An arrow can put a sizeable hole in a turkey...especially if it's thrashing around with an arrow in it! I would place paper towels inside the arrow holes plus around the head to prevent blood from spreading. I would not use a plastic bag for turkeys until you are ready to freeze them. Blood may spread all over the bird. Game bags work great for wrapping inside a cooler...and actually absorb blood. I would place garbage bags above the ice and then place the tom on top of the garbage bag so the feathers stay dry...make sure to drain the melt water! Most taxidermist use the original free-dried head off a turkey so keep that in mind if using gillitine type broadheads.

If you are a turkey "purist" .....Unless you head to the NW corner of Nebraska you are likely in areas with hybrid merriam-rios.

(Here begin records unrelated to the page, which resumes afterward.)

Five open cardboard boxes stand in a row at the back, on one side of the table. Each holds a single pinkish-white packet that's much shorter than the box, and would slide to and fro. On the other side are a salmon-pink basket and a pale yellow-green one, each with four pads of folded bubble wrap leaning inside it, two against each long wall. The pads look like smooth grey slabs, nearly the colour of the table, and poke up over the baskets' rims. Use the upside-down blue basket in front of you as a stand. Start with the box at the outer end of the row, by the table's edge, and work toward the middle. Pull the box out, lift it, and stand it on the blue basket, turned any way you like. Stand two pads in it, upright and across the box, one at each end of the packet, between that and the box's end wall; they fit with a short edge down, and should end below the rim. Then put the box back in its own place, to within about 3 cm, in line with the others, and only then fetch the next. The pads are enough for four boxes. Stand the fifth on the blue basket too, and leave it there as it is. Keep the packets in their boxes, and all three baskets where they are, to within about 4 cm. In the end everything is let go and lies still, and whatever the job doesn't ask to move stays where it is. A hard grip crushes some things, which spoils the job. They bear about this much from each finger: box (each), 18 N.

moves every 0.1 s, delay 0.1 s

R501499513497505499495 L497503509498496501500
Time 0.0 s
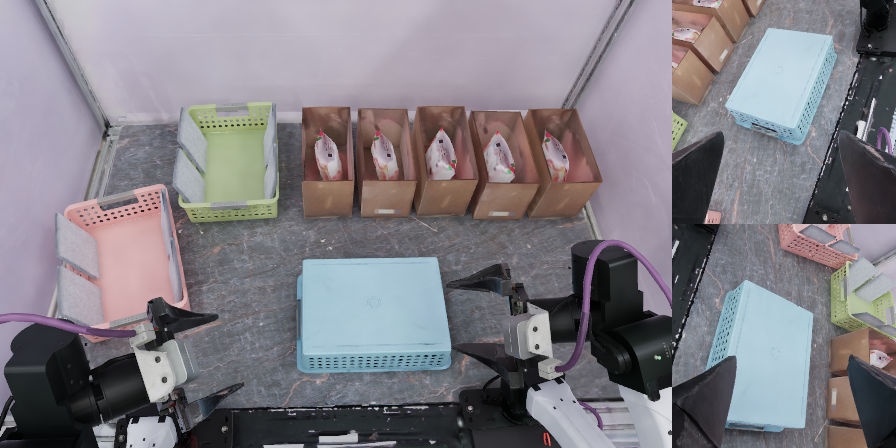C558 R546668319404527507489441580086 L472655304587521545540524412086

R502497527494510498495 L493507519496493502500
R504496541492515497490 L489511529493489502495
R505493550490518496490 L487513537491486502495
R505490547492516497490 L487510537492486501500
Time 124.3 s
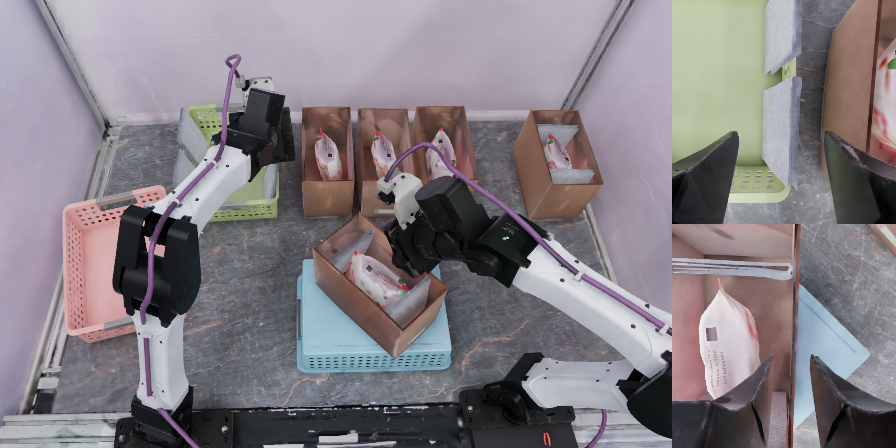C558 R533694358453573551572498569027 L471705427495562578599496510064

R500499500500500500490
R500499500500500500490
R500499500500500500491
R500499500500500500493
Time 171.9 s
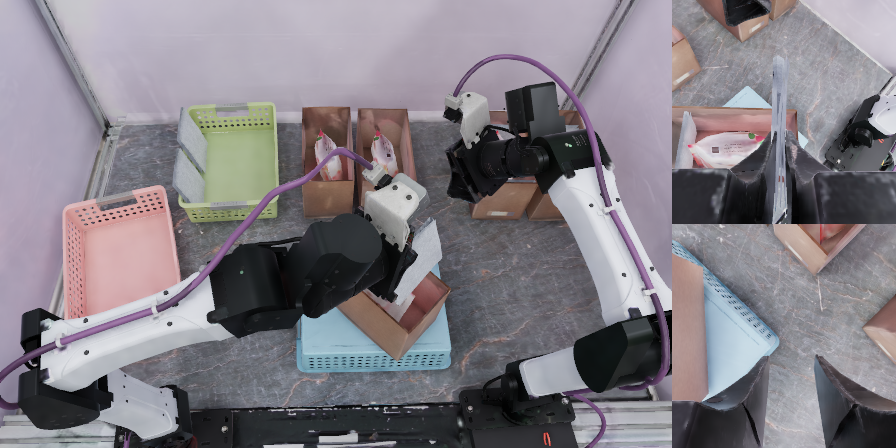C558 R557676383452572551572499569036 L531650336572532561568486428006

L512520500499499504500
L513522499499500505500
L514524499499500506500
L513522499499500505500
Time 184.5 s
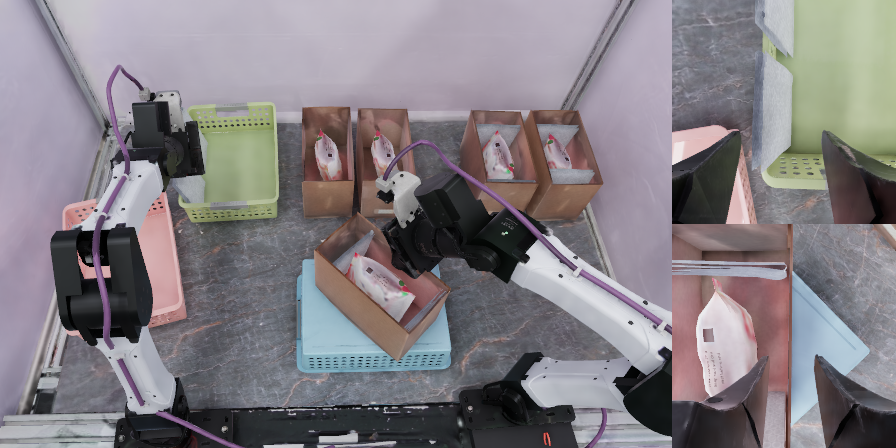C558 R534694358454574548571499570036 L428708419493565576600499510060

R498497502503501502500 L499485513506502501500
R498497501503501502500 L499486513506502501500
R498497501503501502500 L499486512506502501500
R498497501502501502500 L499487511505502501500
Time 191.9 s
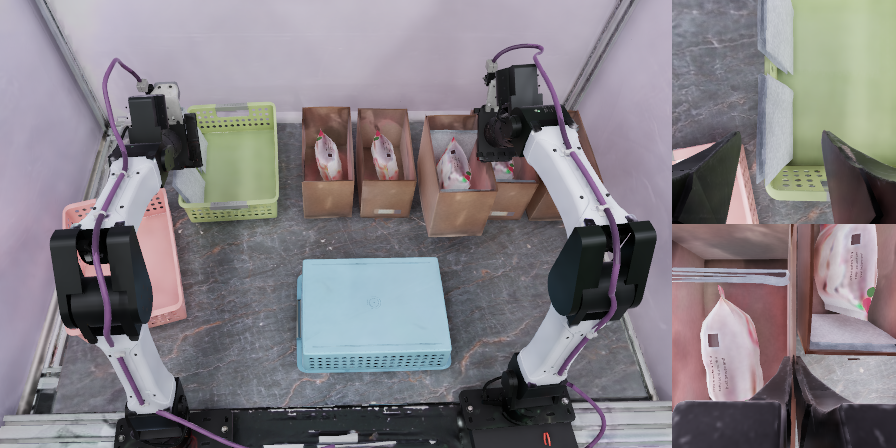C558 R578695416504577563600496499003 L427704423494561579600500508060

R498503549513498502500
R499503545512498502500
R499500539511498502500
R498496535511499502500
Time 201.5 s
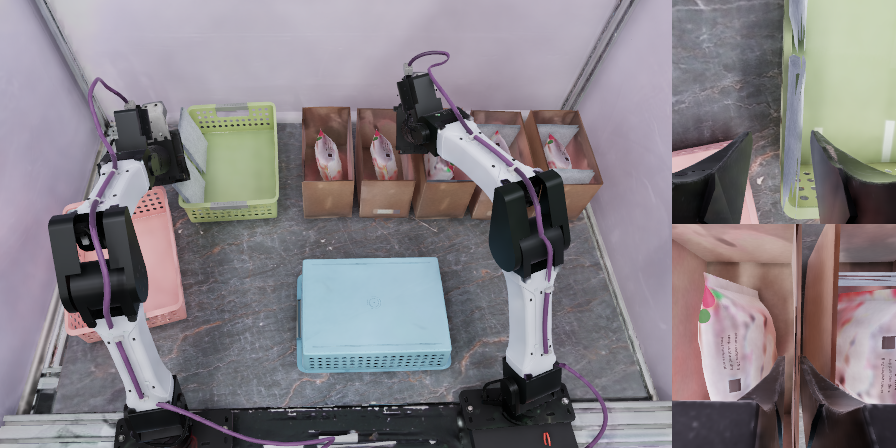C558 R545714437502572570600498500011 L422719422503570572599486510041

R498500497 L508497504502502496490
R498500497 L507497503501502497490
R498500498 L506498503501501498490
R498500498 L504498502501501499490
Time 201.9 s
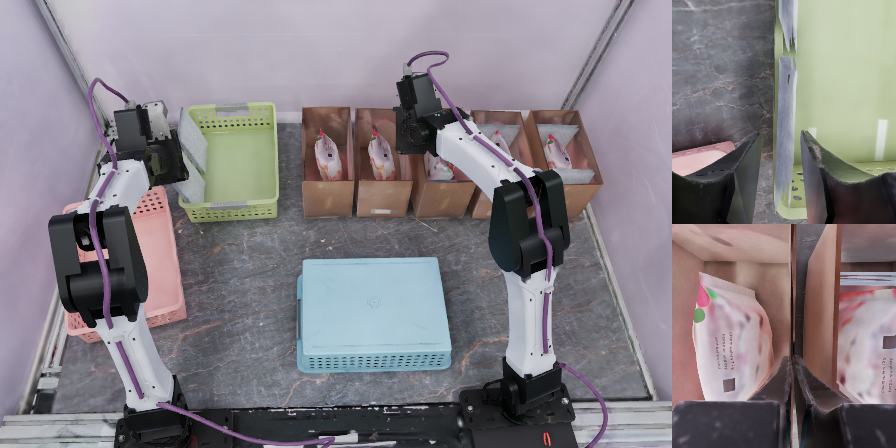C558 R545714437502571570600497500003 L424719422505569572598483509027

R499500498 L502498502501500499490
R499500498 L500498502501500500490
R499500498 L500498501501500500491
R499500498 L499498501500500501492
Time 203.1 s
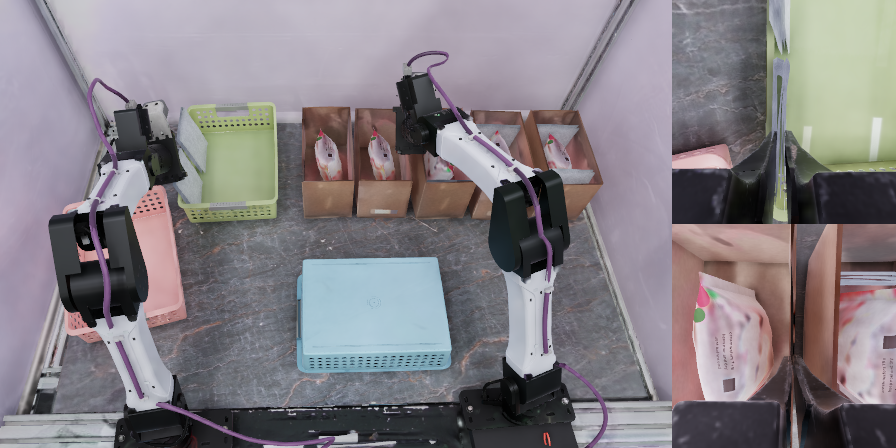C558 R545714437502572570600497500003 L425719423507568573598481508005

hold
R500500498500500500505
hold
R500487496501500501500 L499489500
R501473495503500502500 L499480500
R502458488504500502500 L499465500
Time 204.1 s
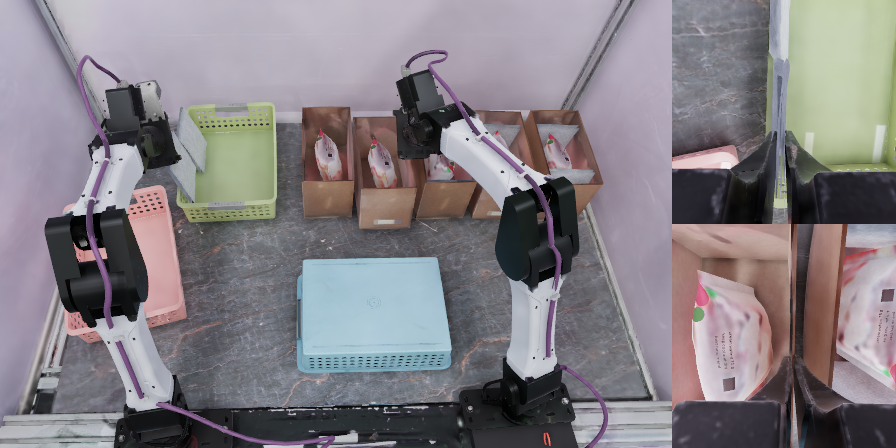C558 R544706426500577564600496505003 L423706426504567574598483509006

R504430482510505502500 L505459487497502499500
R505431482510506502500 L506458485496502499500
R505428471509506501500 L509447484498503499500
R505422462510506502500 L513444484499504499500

There may even be hybrids in the NW corner of Nebraska? A lot of areas in Nebraska have toms that have white feathers in the same area with toms that have rio colored feathers. Where I hunt in Central Nebraska there are both...and they are likely all hybrids even though some may have pure white tail feathers. It may not be a big deal to you but something to consider?

From: Jasper
18-Apr-18
Nick, that stinks! Reminds me of the skull mount I was doing in a gobbler head last year, put it on a wall in the sun and walked up just as my dog was swallowing it. Lol

From: Jasper
18-Apr-18
Great advice jims!

From: jims
19-Apr-18
The ratings on some of the newer cooler models is around 5 days...which is pretty good but it would be better to freeze toms whole on extended trips.

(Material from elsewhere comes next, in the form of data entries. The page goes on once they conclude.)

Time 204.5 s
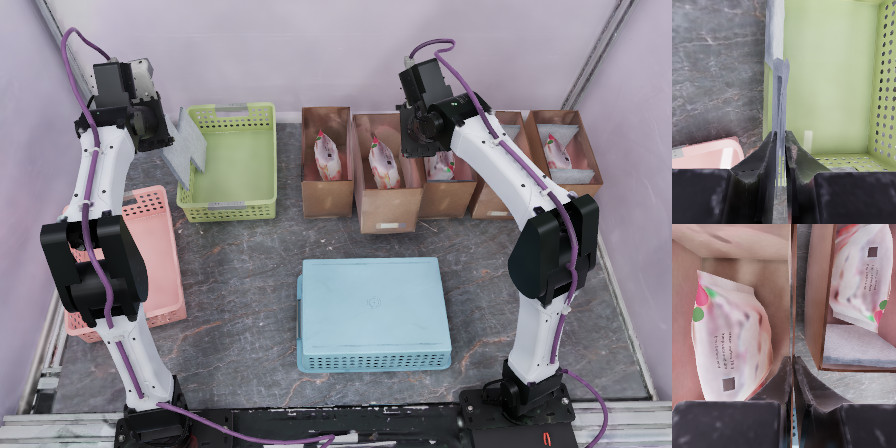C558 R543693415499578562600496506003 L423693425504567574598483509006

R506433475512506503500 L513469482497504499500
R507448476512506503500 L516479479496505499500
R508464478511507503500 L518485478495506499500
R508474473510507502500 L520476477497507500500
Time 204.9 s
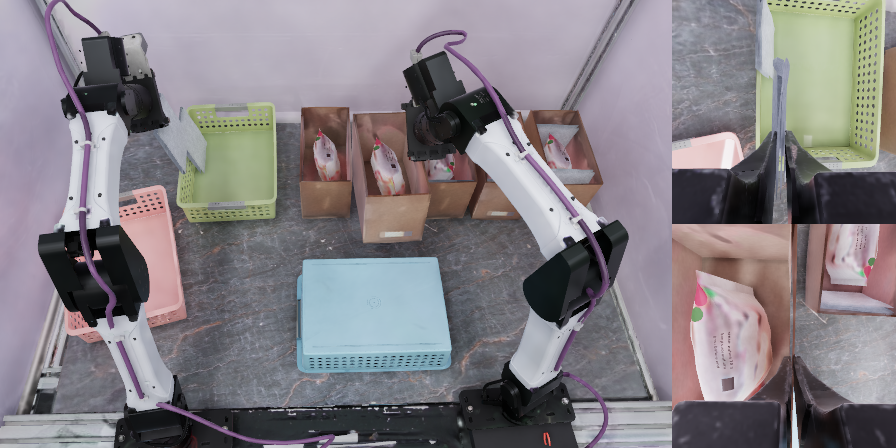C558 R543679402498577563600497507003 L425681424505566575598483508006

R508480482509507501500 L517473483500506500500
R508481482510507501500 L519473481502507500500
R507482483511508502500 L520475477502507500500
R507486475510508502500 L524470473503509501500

Does anyone have any ideas on where to freeze them in small towns? I was thinking of checking out local, small town meat/big game processors, grocery stores, or restaraunts to see if they are willing to freeze a gobbler or 2 for a few days. The motel I stayed at a few years ago had a freezer where I stored a trophy fish (20 lbs) to be mounted.

From: Cobie33
19-Apr-18
jims-I have had luck going to town. The first time I did it I ask the grocery store itself if they would freeze it for me. They wouldn't do it because it was not something they had for purchase but one of workers said they would freeze it for me at home. I gave them $25 for doing it, they were happy and so was I. Another time when travelling with a freshly killed bird, I stopped for the night to sleep and went the local sporting goods store. It was easy to find someone there who would put my bird in their freezer for the night. Again, gave them $25 for doing it. I've done this a few times since. The people were just happy to help out, I just had to ask.

From: Timbrhuntr
19-Apr-18
I went to small store with a locked bag ice freezer. He let me put my birds on the locked side and freeze them. I then picked them up when i headed home.